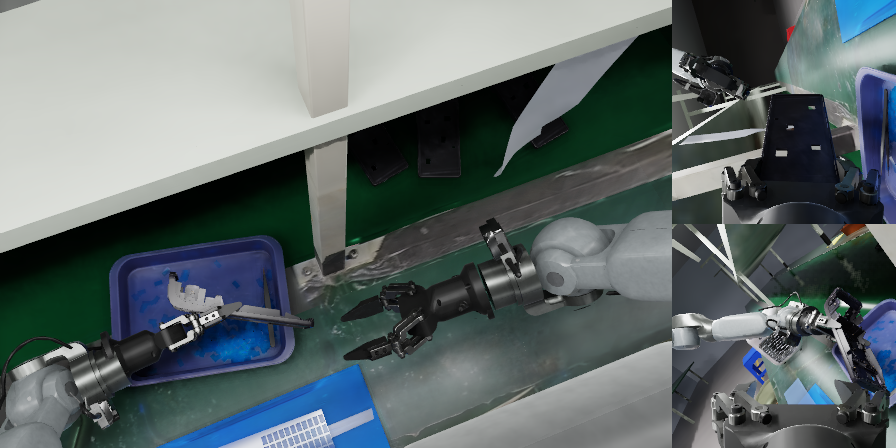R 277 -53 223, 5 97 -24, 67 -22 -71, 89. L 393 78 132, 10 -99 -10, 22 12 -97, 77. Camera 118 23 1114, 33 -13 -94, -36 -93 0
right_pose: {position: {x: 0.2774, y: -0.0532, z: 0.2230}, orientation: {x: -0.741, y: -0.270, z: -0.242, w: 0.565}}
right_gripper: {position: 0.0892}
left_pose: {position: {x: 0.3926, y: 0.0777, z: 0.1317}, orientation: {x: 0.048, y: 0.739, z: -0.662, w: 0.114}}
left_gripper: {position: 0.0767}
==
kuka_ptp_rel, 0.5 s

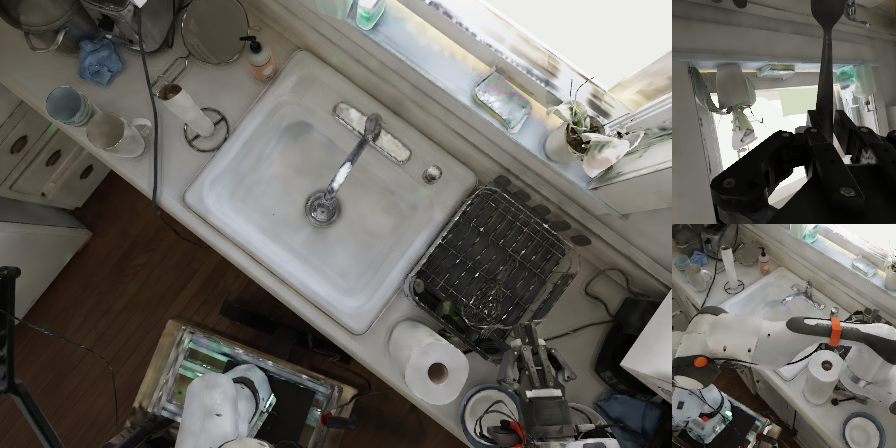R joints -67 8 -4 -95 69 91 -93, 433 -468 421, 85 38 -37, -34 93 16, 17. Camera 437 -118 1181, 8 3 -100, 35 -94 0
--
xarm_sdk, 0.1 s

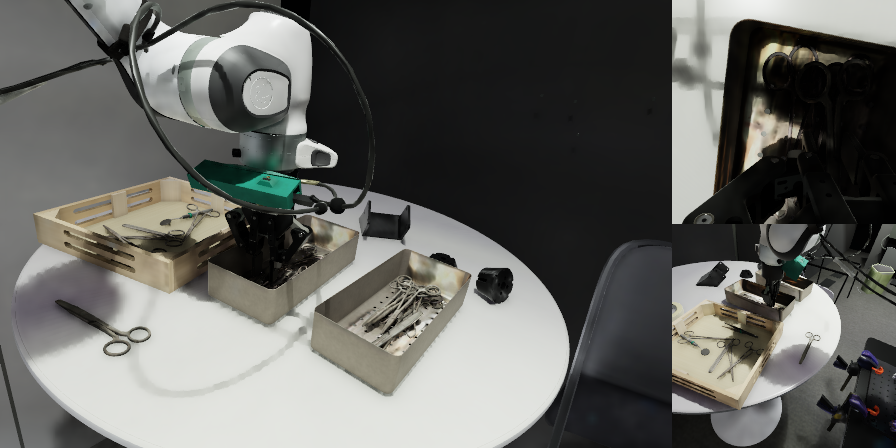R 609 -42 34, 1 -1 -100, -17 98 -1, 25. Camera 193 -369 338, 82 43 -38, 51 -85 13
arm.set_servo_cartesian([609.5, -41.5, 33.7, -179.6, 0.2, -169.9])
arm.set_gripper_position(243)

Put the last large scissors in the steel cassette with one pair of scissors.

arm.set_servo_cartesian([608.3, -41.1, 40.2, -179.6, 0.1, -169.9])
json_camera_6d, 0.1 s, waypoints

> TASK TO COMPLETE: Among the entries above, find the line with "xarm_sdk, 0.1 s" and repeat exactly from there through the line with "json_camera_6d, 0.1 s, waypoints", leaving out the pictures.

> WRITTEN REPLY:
xarm_sdk, 0.1 s

R 609 -42 34, 1 -1 -100, -17 98 -1, 25. Camera 193 -369 338, 82 43 -38, 51 -85 13
arm.set_servo_cartesian([609.5, -41.5, 33.7, -179.6, 0.2, -169.9])
arm.set_gripper_position(243)

Put the last large scissors in the steel cassette with one pair of scissors.

arm.set_servo_cartesian([608.3, -41.1, 40.2, -179.6, 0.1, -169.9])
json_camera_6d, 0.1 s, waypoints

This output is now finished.